Behind these principles is the consumerization of enterprise IT. The fundamental drive for flash is from mobile consumer products, and enterprise computing in support of consumers or enterprises rides on the coattails. Enterprise IT vendor innovation is and will continue to be primarily focused on and around hyperscale technologies built from largely consumer components. The greatest increase in enterprise vendor market value is likely to accrue to developers of new total enterprise application portfolios adapted to fit a business, rather than demand business change to fit the application.

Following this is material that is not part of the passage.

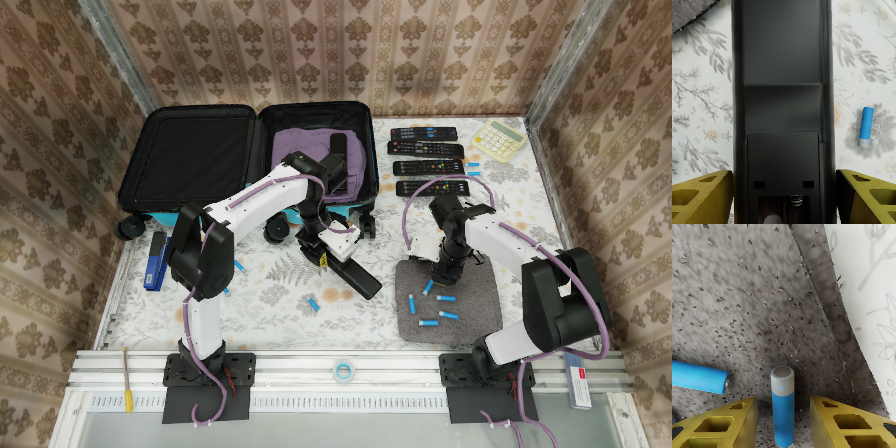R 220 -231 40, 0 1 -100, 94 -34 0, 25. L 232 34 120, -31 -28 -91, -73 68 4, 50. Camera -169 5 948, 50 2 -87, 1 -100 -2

This research is designed to help senior IT executives connect the dots between the different IT trends currently occurring, and assist in the development of optimal IT strategies. It will also inform very senior executives of software companies of the business potential of creating total enterprise applications with lower costs and much higher business value.

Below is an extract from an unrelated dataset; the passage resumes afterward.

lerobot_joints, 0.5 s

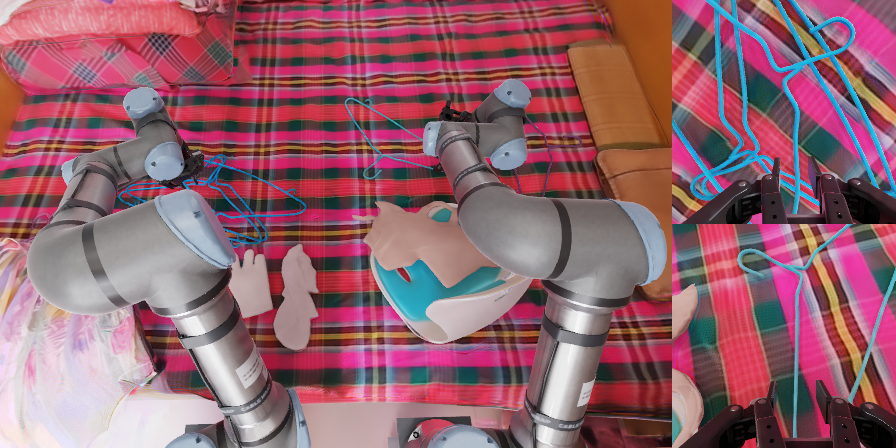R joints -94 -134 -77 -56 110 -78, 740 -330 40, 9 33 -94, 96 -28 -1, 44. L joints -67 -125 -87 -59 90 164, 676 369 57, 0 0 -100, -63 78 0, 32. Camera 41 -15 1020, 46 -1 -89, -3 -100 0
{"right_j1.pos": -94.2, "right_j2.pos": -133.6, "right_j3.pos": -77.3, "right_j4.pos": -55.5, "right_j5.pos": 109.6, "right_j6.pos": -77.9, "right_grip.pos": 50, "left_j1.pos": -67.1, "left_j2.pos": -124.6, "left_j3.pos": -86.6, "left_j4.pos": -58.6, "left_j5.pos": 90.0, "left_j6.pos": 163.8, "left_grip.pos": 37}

Case Study: The Changing Cost Of Database Systems
The case study is designed to illustrate the potential for rapid decline in the cost of IT computing for current applications. The fundamental technologies that drive this change are already tested and in place, although not yet in widespread deployment. This case study shows the dramatic reduction in database system cost determined by the increasing introduction of low-latency technology on existing applications. The next two sections will look at the reduction in costs from hyperscale and open-source technologies, and potential business benefits that accrue from the deployment of such technologies in enterprise applications.
Figure 1 takes the current infrastructure deployment cost of a tier-1 20-terabyte database (Column 1), and compares it to the costs of infrastructures optimized for low-latency and low-variance IO. Stage 1 (middle column of Figure 1) uses a configuration with very high percentages of flash storage using traditional SCSI IO protocols. Stage 2 (column three in Figure 1) introduces the impact of using server-based PCIe flash cards, which are implemented as an extension of processor main memory (DRAM).
Column 1, (Traditional, Disk, SCSI)
The cost of a traditional database infrastructure using Tier-1 storage using SCSI disk with little or no flash. The line items are a rearrangement of the detailed assumptions in Table 2 of a detailed study of Oracle best practice, with the additional of environmental and operational costs. This column represents the total 3-year infrastructure cost (including maintenance) of supporting a 20-terabyte database. Database licenses are the largest single component. The average IO response time is in the 5-10 millisecond range, and the variance usually greater than 1,000. There is tremendous intellectual property build up around optimizing mechanical rust.
Column 2, (All or High % Flash, SCSI)
The details in this section can be skipped. The bottom line is spending money on faster and more consistent IO results in less servers, far fewer Oracle licenses and reduced cost. The average response time is 1-2 milliseconds, improving the response time in column one by a factor of 3-10 times, and variance (in an all-flash array) by up to 2,000 times.
- Details about Cost: The cost of database infrastructure with Tier-1 storage with at least 20% tiered flash, or an all-flash array with 100% flash. At this time (April 2013) there are no Tier-1 all-flash storage arrays in production, as defined by Wikibon, although Wikibon expects the functionality of all-flash arrays to improve to tier-1 functionality and availability by early 2014. The storage protocol is still SCSI. The mean IO response time is less than 2 milliseconds. The key impacts of additional spend on flash storage and optimized servers is to reduce the IO response time and variance. Key components of the database can be pinned, and a tiered storage system is assumed. The write IO time for log files is usually a critical throughput metric. The impact of improving IO response times is to reduce CPU IO wait time, and this in turn reduces system overhead and improves CPU utilization. The net effect is to reduce the number of cores required by about 37%. The detailed analysis of the reasons is given in the “Optimizing For CPU IO Wait Time” and “The Cost Impact Of Optimizing Database Infrastructure” sections of the report referenced above.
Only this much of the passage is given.